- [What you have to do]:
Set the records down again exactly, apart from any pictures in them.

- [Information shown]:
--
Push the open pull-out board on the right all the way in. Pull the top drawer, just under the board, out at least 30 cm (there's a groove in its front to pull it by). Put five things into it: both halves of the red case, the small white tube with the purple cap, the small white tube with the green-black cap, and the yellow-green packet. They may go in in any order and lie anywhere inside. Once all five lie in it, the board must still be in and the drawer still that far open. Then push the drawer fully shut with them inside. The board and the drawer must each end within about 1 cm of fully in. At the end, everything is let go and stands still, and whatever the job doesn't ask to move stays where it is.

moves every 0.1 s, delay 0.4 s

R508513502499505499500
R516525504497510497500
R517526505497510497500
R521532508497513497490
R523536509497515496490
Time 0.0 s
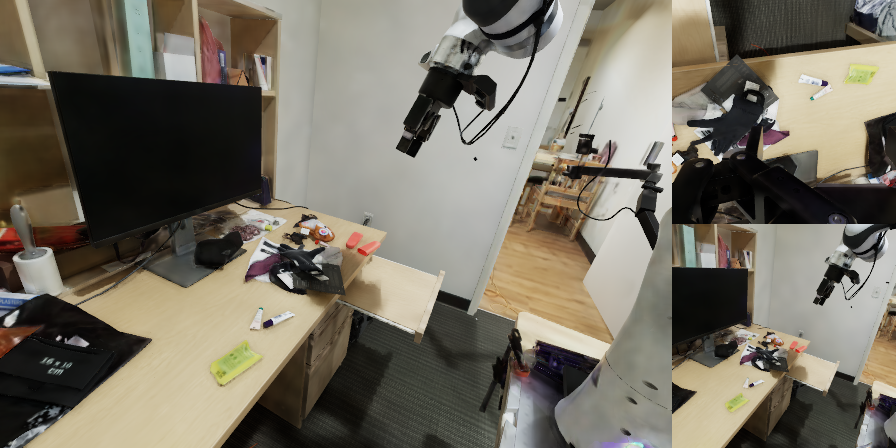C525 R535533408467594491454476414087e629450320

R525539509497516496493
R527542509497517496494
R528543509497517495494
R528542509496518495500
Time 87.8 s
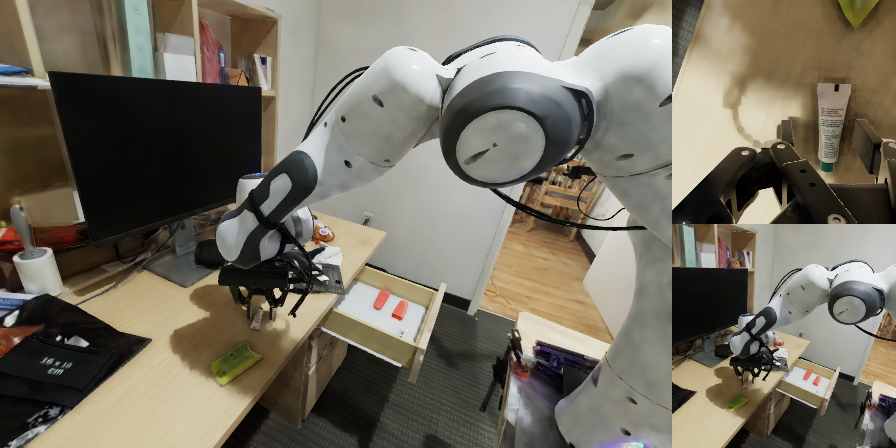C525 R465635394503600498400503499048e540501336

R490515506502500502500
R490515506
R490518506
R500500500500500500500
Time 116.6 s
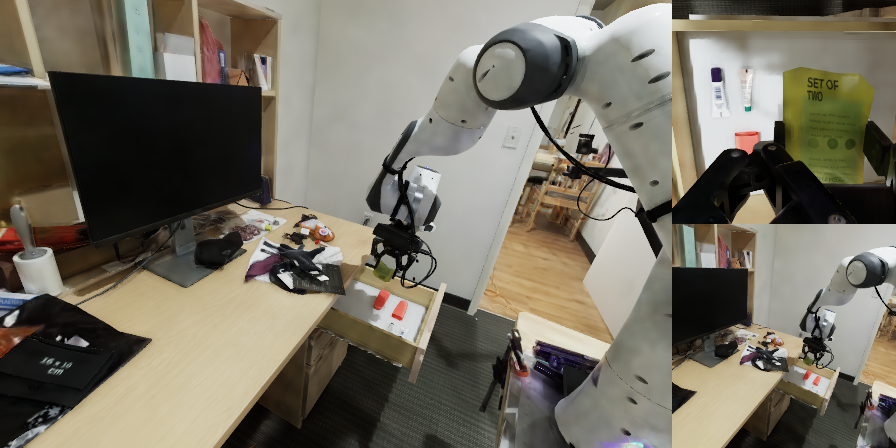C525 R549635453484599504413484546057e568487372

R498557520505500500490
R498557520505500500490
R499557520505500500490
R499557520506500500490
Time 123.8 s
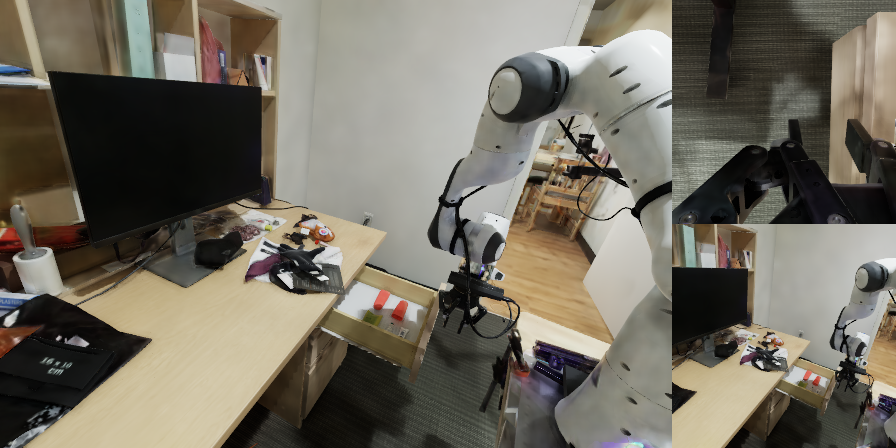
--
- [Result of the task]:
Push the open pull-out board on the right all the way in. Pull the top drawer, just under the board, out at least 30 cm (there's a groove in its front to pull it by). Put five things into it: both halves of the red case, the small white tube with the purple cap, the small white tube with the green-black cap, and the yellow-green packet. They may go in in any order and lie anywhere inside. Once all five lie in it, the board must still be in and the drawer still that far open. Then push the drawer fully shut with them inside. The board and the drawer must each end within about 1 cm of fully in. At the end, everything is let go and stands still, and whatever the job doesn't ask to move stays where it is.

moves every 0.1 s, delay 0.4 s

R508513502499505499500
R516525504497510497500
R517526505497510497500
R521532508497513497490
R523536509497515496490
Time 0.0 s
C525 R535533408467594491454476414087e629450320

R525539509497516496493
R527542509497517496494
R528543509497517495494
R528542509496518495500
Time 87.8 s
C525 R465635394503600498400503499048e540501336

R490515506502500502500
R490515506
R490518506
R500500500500500500500
Time 116.6 s
C525 R549635453484599504413484546057e568487372

R498557520505500500490
R498557520505500500490
R499557520505500500490
R499557520506500500490
Time 123.8 s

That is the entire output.